CANCER: TRIPLE NEGATIVE. METASTATIC. BREAST.
I am beginning this blog in the Spring of 2019. My cancer will be 6-years-old in June. It made its first appearance as a lump that I could see and feel, in my left breast. The doctors found another one I couldn’t see or feel, in my right breast. I had a double mastectomy followed by chemotherapy. In February 2015, I discovered a “local recurrence”—cancer in a lymph node in my left axilla (armpit). I had surgery, in which fourteen lymph nodes were removed: the bad one plus thirteen innocents. After surgery, and healing from surgery, I had radiation. In December 2017, my left shoulder started to hurt. It hurt through bone scans and physical therapy, x-rays, MRIs, chiropracty, full body massage, and acupuncture. It hurt through the gradual loss of function in my left arm. It hurt like a bad day in hell. In July 2018, the right MRI, the right CT scan, and the right doctor came together to identify the tumor in and among the brachial plexus nerves in my left shoulder. Stage IV, Triple Negative, Metastatic Breast Cancer–which has recently spread to my lung and liver. I had radiation again and have now tried three different chemo regimens. The third one seems to be the charm. Fingers crossed.
ME: 59. CALIFORNIAN. RETIRED. UNUSUAL. MARRIED. ONE DAUGHTER.

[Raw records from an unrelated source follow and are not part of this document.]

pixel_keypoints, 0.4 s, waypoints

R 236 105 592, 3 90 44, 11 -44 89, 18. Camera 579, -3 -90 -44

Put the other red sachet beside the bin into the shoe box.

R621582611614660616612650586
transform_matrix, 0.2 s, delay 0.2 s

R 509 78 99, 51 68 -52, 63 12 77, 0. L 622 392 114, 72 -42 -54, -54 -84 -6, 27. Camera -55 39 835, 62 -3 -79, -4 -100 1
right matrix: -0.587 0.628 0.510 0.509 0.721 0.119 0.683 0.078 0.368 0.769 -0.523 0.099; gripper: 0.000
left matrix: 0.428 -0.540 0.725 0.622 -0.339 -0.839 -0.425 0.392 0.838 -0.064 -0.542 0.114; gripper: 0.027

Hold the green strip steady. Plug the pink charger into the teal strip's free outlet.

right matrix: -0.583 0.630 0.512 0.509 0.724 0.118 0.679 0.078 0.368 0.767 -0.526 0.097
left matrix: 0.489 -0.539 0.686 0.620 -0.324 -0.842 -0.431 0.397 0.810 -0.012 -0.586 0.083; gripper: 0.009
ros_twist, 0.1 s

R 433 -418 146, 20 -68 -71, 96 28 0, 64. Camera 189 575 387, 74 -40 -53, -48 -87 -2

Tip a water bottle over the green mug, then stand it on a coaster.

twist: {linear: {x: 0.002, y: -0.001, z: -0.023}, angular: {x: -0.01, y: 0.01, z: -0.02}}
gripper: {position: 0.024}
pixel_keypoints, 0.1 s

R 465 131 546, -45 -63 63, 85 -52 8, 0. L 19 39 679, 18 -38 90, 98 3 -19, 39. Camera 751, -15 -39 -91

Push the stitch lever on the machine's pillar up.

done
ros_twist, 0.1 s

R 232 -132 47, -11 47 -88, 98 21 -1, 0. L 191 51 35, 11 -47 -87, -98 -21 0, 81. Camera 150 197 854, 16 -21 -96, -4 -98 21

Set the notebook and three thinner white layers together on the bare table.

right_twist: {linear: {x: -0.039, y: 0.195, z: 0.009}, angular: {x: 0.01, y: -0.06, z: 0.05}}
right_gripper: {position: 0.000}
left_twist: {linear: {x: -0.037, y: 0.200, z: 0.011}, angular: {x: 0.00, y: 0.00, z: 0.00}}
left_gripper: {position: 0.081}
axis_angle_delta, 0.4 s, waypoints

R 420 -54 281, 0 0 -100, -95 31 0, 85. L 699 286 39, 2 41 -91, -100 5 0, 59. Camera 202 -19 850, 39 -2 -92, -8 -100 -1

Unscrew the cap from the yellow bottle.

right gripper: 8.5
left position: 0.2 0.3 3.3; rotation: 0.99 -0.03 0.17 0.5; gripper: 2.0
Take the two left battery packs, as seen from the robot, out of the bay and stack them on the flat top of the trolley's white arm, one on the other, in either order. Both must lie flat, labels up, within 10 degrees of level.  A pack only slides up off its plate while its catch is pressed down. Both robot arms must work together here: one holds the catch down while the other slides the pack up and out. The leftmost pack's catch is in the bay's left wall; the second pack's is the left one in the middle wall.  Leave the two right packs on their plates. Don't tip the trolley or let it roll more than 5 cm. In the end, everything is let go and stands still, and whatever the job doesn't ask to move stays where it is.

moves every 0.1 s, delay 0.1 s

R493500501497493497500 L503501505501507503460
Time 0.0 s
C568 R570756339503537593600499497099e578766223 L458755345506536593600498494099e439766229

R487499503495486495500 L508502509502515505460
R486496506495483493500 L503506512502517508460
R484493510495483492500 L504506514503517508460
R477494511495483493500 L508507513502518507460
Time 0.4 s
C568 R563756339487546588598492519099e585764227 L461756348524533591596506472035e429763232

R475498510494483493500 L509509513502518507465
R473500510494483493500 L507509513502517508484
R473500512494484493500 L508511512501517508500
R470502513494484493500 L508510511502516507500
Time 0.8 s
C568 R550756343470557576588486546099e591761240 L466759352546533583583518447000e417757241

About me–the person inside-underneath-around the cancer: I’m a 59-year-old lady. I grew up in this foggy tourist town on the magnificent coast of central California and, after briefish sojourns in Baltimore, Boulder, and Palm Springs, I made my life here. For work: I spent five years with a book wholesaler, another five years in the hotel/food and beverage field, then twenty-four years administering rules and regulations for a government agency. I retired in 2015. I may look like your average middle-aged white lady with a thing for pretty clothes, but my mind acts like I’m a teenager with ADD. There’s a lot going on in there. Some of it is charming, unique, creative; the rest is dark, unsavory, disagreeable. I have a husband who’s a dreamboat and a darling grown-up daughter–my only progeny. I have always loved to write—have always known that I could express myself better in words on a page or screen than in words tumbling out of my graceless, pink-lipsticked mouth. And it’s now or never, my friends. Hence, this blog.
BLOG: THE THING ABOUT CANCER
This is my rant about the sadness and silliness, the pain and the absurdity, the aggravations and the ridiculousness of living under a medical death sentence. Keep reading. I think you’re going to like it.
Everyone’s experience of cancer, of care taking, of living in this crazy old universe, is unique. I will try to be gentle with advice here. I’m not an expert in anything. I’m not an expert in anything medical. I’m not an expert in anything psychological. With a memory like mine (brief, selective, Swiss cheese-ish), I’m not even an expert in my own story. Read with a grain of salt. Better yet, with a bag of those lavishly salted pretzels. Or whatever satisfies your cravings. Just read.